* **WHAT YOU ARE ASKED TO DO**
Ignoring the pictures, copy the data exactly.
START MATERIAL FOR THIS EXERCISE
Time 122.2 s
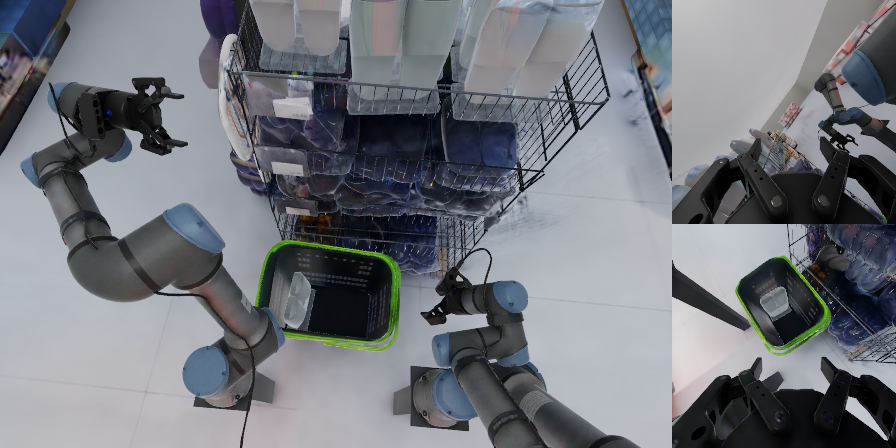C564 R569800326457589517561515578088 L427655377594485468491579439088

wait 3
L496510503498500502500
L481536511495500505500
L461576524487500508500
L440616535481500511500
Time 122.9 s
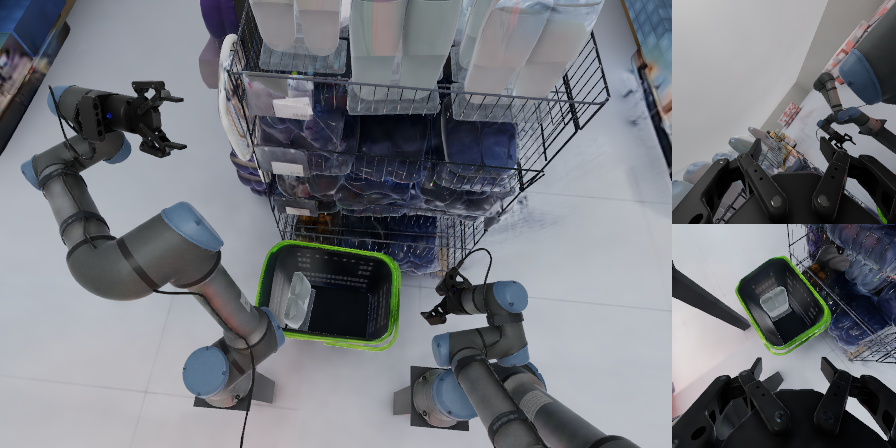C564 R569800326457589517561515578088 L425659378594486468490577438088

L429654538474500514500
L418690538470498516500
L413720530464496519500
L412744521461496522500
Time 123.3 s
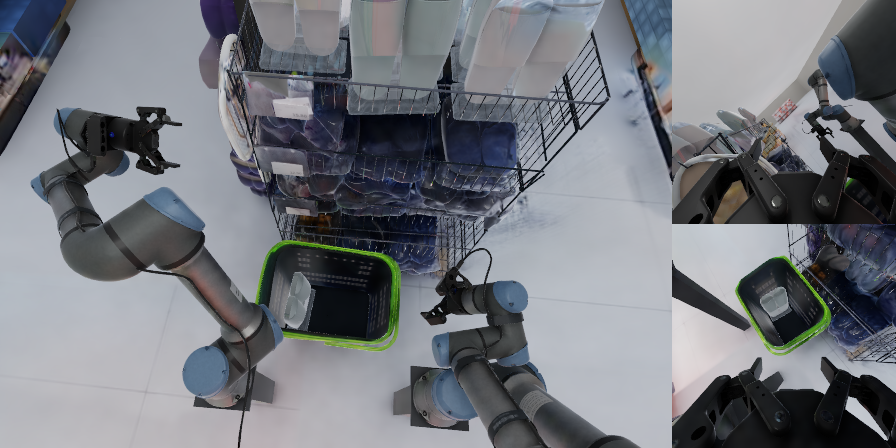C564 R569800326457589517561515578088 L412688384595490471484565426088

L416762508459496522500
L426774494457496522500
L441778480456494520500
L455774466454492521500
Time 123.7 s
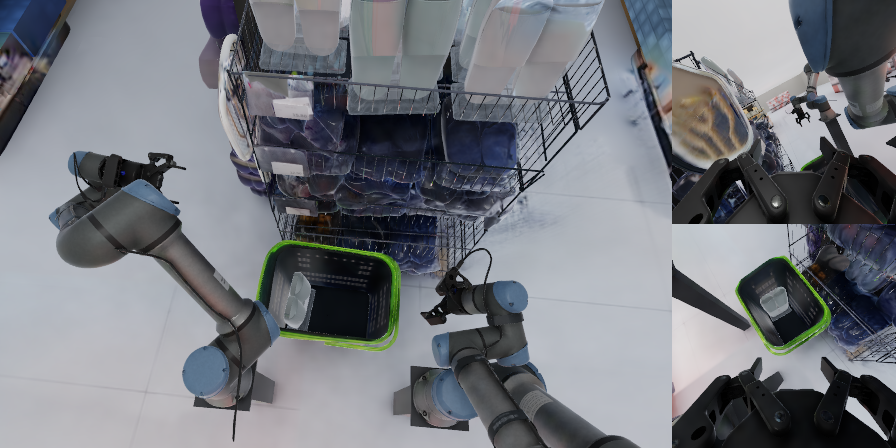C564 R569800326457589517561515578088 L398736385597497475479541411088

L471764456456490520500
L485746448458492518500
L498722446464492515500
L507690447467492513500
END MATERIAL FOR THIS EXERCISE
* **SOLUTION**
Time 122.2 s
C564 R569800326457589517561515578088 L427655377594485468491579439088

wait 3
L496510503498500502500
L481536511495500505500
L461576524487500508500
L440616535481500511500
Time 122.9 s
C564 R569800326457589517561515578088 L425659378594486468490577438088

L429654538474500514500
L418690538470498516500
L413720530464496519500
L412744521461496522500
Time 123.3 s
C564 R569800326457589517561515578088 L412688384595490471484565426088

L416762508459496522500
L426774494457496522500
L441778480456494520500
L455774466454492521500
Time 123.7 s
C564 R569800326457589517561515578088 L398736385597497475479541411088

L471764456456490520500
L485746448458492518500
L498722446464492515500
L507690447467492513500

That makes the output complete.